A model built using those guildelines.

GBT Benchmarking

In addition to being a specialist in interpretable modelling, I also know how to use standard ML libraries and paradigms. While benchmarking should ideally be handled in-house (otherwise, I’m marking my own work), if you want me to build a GBT or Neural Net to compare my Durkon model to, that’s not a problem on my end.

A frankly inexplicable level of faith in my integrity.

An XGB model which does the same thing my legible model does.
Comparisons between the Durkon and XGB models on key performance metrics.

Drift Correction

When context changes, models become systematically less accurate. Absent correction, high predictions will in general be too high, and low predictions will in general be too low.* If you expect a multi-year lag – or any other kind of change in context – between getting your data and deploying the model built on it, I can adjust for expected model decay.

Data from X years ago.
Data from 2*X years ago.
Ideally, data from 3*X and 4*X years ago.

A model which avoids systematic biases towards extreme predictions when predicting in today’s context.

Error Modelling

Model accuracy can be represented numerically. Things which can be represented numerically can be modelled. Therefore, it’s possible to model how accurate your model will be, predict which predictions are most credible, and provide that information alongside the predictions themselves.

A dataset where the response variable is predictable enough from the explanatory variables that error modelling is feasible.

An error-predicting model which predicts how accurate the main model will be for each row.

Tobit Modelling for Censored Data

Sometimes**, part or all of your response column will not be of the form “[thing you want to predict]=x”, and will instead be of the form “[thing you want to predict] is greater/less than x”. I’ve spent quite some time figuring out exactly how to best work around this kind of distortion, and I’d be very interested in sharing my expertise.

A dataset with censored response variables.
An indication of which records are censored and how.

A model which makes accurate and unbiased predictions despite that censorship.

Flexible Deployment

Durkon models are simple and intuitive enough that they can easily be converted into Emblem and other formats by hand, and low-dependency enough that they can be deployed in any backend with Python, NumPy and Pandas. However, if you want model output to automatically take a particular shape, I’m happy to oblige.

An example of the target model format.

A Durkon model expressed in that model format.
A tool for converting Durkon models to that model format.

Custom Options

Want something that’s not in this list? Tell me, and I’ll look into it. And if it’s something that seems like it’d be a good addition to Durkon, I’ll build it for free and release it as open-source.

A new challenge.

Creativity, ingenuity, and dedication.

*To see why this is true, consider the pathological case where changes in context are so extreme that your model is uncorrelated with reality: if you guess people’s heights randomly, the people you expect to be tall will be on average shorter than you expect, and the people you expect to be short will be on average taller than you expect.
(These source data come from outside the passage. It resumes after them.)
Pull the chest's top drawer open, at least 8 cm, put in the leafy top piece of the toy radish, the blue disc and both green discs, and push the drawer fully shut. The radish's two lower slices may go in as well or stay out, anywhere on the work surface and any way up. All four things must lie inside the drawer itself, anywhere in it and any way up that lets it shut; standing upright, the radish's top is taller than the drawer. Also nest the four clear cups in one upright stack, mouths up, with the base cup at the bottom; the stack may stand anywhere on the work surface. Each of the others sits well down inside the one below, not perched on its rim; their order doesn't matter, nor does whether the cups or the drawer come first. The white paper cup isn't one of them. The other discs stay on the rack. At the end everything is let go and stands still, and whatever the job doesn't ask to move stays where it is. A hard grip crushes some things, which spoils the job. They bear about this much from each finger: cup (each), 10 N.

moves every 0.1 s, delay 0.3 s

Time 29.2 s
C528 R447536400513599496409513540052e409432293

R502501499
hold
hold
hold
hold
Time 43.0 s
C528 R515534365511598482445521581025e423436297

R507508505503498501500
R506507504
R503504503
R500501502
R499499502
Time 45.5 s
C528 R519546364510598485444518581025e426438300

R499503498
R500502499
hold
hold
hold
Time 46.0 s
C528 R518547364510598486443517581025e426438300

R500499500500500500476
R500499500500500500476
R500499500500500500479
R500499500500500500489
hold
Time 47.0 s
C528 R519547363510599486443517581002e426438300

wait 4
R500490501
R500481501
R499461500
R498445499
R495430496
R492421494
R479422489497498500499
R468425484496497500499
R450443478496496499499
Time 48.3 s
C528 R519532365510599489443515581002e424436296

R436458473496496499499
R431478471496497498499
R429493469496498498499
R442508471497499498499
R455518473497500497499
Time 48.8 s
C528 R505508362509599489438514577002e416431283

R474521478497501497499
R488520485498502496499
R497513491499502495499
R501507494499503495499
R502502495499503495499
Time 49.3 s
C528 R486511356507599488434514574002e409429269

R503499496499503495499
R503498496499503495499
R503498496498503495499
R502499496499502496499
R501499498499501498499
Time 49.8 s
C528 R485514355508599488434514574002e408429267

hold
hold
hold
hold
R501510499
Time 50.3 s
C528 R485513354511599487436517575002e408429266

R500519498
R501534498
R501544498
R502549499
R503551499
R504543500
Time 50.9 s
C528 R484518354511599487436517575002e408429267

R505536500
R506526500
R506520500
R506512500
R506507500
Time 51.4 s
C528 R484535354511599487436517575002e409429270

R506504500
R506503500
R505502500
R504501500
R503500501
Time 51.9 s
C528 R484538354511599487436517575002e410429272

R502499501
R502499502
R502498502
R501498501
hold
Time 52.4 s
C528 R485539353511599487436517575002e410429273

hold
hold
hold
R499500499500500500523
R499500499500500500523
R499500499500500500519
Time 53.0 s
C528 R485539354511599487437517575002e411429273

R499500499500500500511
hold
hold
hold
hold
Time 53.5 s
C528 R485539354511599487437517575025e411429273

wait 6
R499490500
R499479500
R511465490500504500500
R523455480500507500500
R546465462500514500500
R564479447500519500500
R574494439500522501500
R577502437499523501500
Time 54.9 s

**For example, when modelling market trends in sealed-bid first-place auctions if you only have the winning bids and are already part of the market.

Other Work

Model Fisking

Somehow, not everyone who goes to the trouble of making an explicable model finds time to explicate it. If you already have a transparent model – i.e., anything built using Excel or Emblem – I can look through it for you, and produce a list of suboptimalities / potential regulatory issues / just-plain-weirdness for you to address.

D&D.Sci

I make Data Science challenges and release them for free online. This is more of a hobby than a service, but if you offered me large amounts of money to write challenges tailored to your requirements I wouldn’t say no.

Conceptual Proofreading

I like editing things, and I’m pretty good at it. If you want me to look through a document for mistakes – grammatical, stylistic, factual, logical, strategic, or moral – I’d charge very reasonable rates. (. . . by Data Science standards, at least.)